Whitfield hosts Earth Night and Day with family activities, stargazing
Whitfield’s free Earth Night and Day mixed raptors, composting and stargazing, with a 5:15 p.m. award for Stephanie Garcia Richard.

Whitfield Wildlife Conservation Area hosted Earth Night and Day as a free, low-cost outing for Valencia County families, with games, snacks, giveaways and prizes spread across Friday evening and Saturday daytime north of Rio Communities. The two-day program ran Friday, April 24, from 4 to 10 p.m. and Saturday, April 25, from 10 a.m. to 4 p.m., turning the conservation area into a place for kids’ activities, wildlife learning and stargazing without a long drive.

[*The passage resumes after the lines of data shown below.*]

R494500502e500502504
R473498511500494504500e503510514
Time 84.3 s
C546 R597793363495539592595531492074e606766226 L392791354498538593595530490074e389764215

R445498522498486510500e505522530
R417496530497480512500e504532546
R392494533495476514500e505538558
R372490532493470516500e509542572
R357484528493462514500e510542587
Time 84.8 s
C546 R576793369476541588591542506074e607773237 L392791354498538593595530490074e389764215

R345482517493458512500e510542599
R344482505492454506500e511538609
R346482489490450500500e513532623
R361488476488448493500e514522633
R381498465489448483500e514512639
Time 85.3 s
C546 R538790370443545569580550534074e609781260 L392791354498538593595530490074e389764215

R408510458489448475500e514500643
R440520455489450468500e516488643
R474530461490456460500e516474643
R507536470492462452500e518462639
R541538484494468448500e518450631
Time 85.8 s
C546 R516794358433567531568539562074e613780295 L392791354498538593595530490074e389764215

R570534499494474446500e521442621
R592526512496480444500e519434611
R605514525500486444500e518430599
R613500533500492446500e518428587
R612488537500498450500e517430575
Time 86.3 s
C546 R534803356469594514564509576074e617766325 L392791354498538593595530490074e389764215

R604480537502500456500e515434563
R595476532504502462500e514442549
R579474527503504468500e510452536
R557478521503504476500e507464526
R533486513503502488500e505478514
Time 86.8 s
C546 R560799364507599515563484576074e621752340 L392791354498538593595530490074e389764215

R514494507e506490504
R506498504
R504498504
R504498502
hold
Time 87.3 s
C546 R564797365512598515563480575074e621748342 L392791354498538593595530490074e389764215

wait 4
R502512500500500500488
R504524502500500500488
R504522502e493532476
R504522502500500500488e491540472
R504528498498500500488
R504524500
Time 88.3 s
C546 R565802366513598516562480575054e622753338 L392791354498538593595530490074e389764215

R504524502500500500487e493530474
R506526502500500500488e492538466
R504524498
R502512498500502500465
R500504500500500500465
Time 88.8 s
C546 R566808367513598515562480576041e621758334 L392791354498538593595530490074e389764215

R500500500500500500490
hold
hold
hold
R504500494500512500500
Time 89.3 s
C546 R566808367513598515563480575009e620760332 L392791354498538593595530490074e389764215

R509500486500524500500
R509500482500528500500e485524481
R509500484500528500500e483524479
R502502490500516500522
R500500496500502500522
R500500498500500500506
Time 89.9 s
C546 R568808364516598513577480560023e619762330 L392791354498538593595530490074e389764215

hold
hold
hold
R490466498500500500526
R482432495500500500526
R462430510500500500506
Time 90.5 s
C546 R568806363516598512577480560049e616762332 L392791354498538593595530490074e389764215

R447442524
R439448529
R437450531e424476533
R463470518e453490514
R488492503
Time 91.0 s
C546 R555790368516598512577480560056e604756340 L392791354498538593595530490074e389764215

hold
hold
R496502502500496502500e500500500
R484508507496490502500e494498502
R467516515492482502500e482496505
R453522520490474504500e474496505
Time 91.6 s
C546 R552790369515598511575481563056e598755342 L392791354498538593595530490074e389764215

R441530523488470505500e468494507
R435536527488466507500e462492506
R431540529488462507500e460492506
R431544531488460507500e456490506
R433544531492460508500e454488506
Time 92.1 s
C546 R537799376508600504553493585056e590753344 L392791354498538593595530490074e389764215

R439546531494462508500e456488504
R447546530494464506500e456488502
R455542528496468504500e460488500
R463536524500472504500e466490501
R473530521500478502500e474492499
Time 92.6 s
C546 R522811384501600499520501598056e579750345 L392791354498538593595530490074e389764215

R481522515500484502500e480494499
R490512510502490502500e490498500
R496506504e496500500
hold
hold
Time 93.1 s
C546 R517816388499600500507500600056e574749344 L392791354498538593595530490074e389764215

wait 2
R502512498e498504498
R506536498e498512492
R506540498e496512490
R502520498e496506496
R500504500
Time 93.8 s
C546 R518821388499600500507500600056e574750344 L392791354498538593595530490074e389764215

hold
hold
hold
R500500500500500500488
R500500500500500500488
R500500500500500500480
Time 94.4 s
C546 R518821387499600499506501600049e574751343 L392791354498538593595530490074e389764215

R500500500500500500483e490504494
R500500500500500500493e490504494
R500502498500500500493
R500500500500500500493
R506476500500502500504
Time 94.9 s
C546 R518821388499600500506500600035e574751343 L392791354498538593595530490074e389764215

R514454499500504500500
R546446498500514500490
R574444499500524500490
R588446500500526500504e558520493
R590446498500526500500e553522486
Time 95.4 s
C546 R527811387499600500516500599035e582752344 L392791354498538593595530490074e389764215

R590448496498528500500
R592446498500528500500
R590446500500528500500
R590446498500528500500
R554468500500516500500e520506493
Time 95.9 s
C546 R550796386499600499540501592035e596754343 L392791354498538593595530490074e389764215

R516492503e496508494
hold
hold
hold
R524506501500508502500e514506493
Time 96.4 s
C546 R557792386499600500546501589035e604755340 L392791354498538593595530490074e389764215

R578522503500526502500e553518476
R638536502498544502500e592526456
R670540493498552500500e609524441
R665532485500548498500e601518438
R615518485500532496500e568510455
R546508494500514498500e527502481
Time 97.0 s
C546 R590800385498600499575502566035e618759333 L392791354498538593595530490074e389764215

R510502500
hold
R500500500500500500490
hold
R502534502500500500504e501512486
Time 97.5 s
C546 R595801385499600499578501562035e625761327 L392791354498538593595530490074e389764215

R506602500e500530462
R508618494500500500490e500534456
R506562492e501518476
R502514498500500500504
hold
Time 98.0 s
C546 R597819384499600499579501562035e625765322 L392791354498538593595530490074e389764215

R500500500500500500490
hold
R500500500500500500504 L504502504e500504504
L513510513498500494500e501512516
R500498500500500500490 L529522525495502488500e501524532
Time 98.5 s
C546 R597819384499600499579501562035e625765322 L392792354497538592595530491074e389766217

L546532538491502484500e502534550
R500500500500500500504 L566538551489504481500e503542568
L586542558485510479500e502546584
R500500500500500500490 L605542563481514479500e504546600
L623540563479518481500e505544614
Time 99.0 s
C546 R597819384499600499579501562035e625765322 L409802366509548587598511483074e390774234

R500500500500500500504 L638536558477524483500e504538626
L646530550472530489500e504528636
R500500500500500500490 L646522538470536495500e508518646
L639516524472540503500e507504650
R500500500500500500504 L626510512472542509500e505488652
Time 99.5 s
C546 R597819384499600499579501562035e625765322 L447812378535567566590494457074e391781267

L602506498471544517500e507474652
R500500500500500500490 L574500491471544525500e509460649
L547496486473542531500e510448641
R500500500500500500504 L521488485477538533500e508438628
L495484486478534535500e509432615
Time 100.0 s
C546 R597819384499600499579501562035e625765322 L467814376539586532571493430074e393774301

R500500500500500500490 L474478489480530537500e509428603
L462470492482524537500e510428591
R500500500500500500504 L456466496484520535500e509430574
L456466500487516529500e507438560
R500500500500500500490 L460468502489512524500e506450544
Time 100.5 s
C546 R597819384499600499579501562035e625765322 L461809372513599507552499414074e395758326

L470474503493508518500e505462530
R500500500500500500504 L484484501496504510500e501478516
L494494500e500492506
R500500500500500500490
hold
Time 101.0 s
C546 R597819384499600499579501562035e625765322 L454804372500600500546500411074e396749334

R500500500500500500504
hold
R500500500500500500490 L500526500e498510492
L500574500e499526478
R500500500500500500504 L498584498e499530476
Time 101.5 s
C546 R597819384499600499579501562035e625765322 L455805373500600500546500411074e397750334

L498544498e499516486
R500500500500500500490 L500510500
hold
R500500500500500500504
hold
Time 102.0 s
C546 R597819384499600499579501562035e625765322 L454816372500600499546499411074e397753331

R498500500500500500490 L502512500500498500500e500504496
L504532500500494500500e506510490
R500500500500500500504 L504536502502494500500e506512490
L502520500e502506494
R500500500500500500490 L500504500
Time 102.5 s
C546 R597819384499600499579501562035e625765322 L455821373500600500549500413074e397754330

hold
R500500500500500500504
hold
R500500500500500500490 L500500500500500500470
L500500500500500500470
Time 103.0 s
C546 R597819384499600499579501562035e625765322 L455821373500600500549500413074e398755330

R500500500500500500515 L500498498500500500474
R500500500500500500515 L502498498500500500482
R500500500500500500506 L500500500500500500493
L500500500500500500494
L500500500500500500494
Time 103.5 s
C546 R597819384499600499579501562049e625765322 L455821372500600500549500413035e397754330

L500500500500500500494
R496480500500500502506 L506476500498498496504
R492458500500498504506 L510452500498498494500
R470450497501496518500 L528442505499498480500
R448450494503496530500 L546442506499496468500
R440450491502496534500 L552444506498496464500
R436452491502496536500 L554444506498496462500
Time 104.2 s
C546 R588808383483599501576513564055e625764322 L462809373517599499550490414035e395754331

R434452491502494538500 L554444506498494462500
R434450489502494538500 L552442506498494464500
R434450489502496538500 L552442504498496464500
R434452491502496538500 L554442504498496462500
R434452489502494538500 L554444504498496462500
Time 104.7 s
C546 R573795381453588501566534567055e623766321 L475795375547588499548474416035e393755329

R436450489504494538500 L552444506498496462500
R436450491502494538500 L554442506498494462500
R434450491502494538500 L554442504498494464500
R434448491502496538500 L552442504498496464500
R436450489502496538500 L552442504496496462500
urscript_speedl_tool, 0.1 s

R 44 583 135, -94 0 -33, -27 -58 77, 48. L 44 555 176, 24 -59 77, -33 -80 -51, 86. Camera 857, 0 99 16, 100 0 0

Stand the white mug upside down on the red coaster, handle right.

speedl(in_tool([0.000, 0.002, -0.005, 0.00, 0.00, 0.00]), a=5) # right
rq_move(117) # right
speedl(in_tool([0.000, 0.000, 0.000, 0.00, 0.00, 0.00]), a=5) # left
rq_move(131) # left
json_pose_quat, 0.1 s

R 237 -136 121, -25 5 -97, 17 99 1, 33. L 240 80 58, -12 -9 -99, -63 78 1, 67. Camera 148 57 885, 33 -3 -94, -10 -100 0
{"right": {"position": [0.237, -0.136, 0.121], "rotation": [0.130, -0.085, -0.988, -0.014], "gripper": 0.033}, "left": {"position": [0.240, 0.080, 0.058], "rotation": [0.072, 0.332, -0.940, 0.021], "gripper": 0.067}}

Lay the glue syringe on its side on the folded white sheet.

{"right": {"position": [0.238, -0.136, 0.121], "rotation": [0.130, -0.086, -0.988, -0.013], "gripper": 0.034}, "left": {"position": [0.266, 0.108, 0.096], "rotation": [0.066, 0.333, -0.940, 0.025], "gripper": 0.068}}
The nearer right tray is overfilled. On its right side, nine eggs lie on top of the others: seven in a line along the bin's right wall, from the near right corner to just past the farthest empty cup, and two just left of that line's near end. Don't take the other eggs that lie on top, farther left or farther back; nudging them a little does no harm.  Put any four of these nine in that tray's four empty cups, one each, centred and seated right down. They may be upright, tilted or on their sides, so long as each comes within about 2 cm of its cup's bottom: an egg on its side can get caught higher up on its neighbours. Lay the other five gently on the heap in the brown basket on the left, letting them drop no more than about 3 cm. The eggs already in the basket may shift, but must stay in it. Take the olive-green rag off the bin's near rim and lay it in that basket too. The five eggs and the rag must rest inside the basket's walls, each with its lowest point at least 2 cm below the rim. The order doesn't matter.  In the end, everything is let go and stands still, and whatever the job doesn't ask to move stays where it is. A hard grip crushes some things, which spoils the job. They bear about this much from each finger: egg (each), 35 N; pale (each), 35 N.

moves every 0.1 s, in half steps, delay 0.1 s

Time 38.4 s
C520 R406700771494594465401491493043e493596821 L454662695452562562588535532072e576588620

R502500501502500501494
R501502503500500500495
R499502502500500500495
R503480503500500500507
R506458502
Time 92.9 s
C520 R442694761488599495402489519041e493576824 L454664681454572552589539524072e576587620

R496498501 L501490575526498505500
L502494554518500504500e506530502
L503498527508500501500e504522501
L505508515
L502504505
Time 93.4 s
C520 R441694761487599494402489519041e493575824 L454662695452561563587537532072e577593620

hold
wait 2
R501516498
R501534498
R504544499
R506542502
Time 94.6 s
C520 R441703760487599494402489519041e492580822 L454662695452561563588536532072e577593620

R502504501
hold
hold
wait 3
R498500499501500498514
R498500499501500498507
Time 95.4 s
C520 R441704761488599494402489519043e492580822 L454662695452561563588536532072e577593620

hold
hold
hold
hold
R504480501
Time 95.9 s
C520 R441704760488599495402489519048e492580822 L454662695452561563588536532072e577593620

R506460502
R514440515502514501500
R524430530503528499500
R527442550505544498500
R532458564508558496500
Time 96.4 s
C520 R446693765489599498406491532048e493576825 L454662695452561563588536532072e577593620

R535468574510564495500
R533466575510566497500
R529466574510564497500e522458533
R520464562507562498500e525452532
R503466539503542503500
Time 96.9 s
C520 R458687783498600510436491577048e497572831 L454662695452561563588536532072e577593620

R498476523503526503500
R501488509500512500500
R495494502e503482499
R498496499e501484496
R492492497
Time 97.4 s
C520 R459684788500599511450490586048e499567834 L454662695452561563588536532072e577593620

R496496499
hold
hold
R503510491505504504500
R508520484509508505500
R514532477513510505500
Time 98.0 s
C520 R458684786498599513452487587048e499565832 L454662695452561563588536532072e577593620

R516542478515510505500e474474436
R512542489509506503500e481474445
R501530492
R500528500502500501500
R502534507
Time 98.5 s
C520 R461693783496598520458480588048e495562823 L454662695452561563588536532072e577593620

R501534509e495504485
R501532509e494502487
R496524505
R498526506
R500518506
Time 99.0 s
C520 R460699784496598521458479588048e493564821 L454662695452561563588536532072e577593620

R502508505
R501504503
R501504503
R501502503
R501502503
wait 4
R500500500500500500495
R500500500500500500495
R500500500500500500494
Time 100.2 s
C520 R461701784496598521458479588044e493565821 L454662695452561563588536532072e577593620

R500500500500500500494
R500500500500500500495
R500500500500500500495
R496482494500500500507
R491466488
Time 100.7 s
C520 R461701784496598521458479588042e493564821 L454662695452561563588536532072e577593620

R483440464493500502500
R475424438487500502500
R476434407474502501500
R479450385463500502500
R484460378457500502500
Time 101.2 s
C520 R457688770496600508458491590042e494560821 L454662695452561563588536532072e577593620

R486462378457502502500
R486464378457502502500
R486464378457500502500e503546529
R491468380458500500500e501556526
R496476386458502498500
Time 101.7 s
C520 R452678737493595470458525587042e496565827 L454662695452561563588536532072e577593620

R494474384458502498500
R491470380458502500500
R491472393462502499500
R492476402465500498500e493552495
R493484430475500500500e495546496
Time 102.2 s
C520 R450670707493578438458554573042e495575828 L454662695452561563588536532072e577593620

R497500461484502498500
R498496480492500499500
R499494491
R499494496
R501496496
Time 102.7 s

Friday’s schedule leaned into the evening sky and the wildlife that depends on it. The program opened with Nighttime Pollinators featuring Jade McClellan of UNM Long-term Ecological Research at Sevilleta, and a Conservation Excellence Award presentation to New Mexico State Land Commissioner Stephanie Garcia Richard was set for about 5:15 p.m. Laura McCann of the Raptors of New Mexico Foundation followed with Nighttime Raptors at 6 p.m., then Sarah McIntyre of Sarah McIntyre Photography and the Dark Sky Council presented Aurora Borealis in New Mexico at 7 p.m. The night finished with nighttime photography at 8 p.m. and night-sky viewing at 8:30 p.m., a lineup built for families who wanted science, not a screen.
Saturday shifted the focus to practical stewardship. The day opened with a land acknowledgment at 10 a.m., followed by a backyard composting workshop with John Zarola of Bernalillo County Extension Master Composters at 10:15 a.m. A guided nature walk followed at noon, then Eileen Beaulieu led Saving the Belen Marsh at 1 p.m. Jeff Sanders, education manager for the Valencia Soil and Water Conservation District, capped the schedule with a rainwater harvesting demonstration at 1:15 p.m. The district said attendees would also learn about the wildlife benefits of dark skies, backyard composting methods that reduce waste, and how to install a water-harvesting landscape. Kids also had room to jump into activities such as a Recycling Relay and Nature Match Up.
The setting gave the event extra weight. Whitfield was created in April 2003 when the district acquired a donated 97-acre tract in Belen, and it remains under a permanent conservation easement through the USDA Natural Resources Conservation Service’s Wetlands Reserve Program. The Whitfield Conservation Area Complex now includes the Stacey Unit, added in December 2015 with about 42.9478 acres, and the Rio Abajo Conservation Area, which adds about 100 acres. The Visitors’ and Education Center opened in late 2009, giving the site a base for school groups, birdwatchers and hikers interested in wetlands ecology in a dry region.

Garcia Richard was being recognized for preservation of public lands and for strengthening education, communication and collaboration around land and natural resource conservation. The district also said she supported Whitfield’s restoration after the April 11, 2022, Big Hole Fire and secured resources in 2025 to conserve the watershed. With previous programming such as Whitfield Under the Stars already drawing visitors in partnership with the Friends of Whitfield and the Salinas Pueblo Missions National Monument, Earth Night and Day reinforced Whitfield’s role as one of Valencia County’s most useful places to learn, look up and stay close to home.